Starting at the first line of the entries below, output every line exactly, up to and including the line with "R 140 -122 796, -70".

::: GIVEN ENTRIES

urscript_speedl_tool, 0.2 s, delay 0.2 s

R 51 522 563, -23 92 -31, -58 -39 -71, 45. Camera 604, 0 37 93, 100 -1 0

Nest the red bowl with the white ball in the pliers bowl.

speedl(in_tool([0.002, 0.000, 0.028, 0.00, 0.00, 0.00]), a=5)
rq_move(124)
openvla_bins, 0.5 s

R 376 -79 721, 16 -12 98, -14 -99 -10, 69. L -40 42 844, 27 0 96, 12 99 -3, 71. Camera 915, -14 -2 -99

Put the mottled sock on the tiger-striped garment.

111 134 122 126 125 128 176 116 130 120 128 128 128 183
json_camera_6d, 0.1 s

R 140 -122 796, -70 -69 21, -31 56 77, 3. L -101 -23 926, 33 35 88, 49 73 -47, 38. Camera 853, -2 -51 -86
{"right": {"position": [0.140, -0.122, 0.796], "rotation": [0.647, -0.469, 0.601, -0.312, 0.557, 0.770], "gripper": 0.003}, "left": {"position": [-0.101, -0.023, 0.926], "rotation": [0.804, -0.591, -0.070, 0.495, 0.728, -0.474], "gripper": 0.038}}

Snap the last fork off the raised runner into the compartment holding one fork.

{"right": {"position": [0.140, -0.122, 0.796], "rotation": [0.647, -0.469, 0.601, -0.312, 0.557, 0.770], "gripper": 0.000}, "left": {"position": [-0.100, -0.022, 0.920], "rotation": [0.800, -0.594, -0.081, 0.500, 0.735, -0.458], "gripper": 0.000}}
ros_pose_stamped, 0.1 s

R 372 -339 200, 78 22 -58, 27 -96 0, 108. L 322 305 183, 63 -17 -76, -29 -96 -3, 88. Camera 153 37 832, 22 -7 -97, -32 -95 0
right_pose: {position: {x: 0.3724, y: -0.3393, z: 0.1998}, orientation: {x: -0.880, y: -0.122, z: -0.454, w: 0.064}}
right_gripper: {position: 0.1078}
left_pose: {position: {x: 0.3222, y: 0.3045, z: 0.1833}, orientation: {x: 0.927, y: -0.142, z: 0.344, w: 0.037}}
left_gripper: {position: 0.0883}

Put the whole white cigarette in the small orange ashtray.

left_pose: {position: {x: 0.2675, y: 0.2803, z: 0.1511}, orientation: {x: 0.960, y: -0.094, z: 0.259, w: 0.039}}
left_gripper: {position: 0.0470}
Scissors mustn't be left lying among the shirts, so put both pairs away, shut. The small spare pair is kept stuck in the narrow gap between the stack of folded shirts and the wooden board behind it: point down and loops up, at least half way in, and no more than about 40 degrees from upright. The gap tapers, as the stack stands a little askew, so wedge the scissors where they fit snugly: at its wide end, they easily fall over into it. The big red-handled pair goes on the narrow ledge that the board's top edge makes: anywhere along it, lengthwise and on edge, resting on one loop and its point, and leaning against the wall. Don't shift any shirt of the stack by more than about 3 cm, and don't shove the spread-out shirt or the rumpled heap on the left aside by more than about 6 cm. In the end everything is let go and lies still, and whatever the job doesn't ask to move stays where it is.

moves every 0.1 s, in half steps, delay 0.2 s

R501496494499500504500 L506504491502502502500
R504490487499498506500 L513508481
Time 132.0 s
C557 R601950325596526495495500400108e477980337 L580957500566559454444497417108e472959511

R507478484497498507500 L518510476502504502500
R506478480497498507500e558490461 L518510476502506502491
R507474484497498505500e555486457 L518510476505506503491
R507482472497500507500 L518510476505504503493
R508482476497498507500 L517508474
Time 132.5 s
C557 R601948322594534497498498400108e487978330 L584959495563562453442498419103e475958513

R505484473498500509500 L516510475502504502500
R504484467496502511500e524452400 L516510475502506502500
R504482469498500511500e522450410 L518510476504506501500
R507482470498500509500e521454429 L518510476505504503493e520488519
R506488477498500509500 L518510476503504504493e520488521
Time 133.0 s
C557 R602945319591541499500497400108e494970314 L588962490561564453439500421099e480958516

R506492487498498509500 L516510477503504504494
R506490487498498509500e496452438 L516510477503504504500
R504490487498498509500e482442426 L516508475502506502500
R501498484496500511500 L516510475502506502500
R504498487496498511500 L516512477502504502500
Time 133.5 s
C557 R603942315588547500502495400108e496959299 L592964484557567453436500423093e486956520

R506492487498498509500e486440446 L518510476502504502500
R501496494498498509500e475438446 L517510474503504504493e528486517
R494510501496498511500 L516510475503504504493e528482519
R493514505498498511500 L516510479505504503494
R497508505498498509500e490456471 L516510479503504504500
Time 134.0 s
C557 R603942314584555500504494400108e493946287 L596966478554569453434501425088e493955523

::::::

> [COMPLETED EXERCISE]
urscript_speedl_tool, 0.2 s, delay 0.2 s

R 51 522 563, -23 92 -31, -58 -39 -71, 45. Camera 604, 0 37 93, 100 -1 0

Nest the red bowl with the white ball in the pliers bowl.

speedl(in_tool([0.002, 0.000, 0.028, 0.00, 0.00, 0.00]), a=5)
rq_move(124)
openvla_bins, 0.5 s

R 376 -79 721, 16 -12 98, -14 -99 -10, 69. L -40 42 844, 27 0 96, 12 99 -3, 71. Camera 915, -14 -2 -99

Put the mottled sock on the tiger-striped garment.

111 134 122 126 125 128 176 116 130 120 128 128 128 183
json_camera_6d, 0.1 s

R 140 -122 796, -70 -69 21, -31 56 77, 3. L -101 -23 926, 33 35 88, 49 73 -47, 38. Camera 853, -2 -51 -86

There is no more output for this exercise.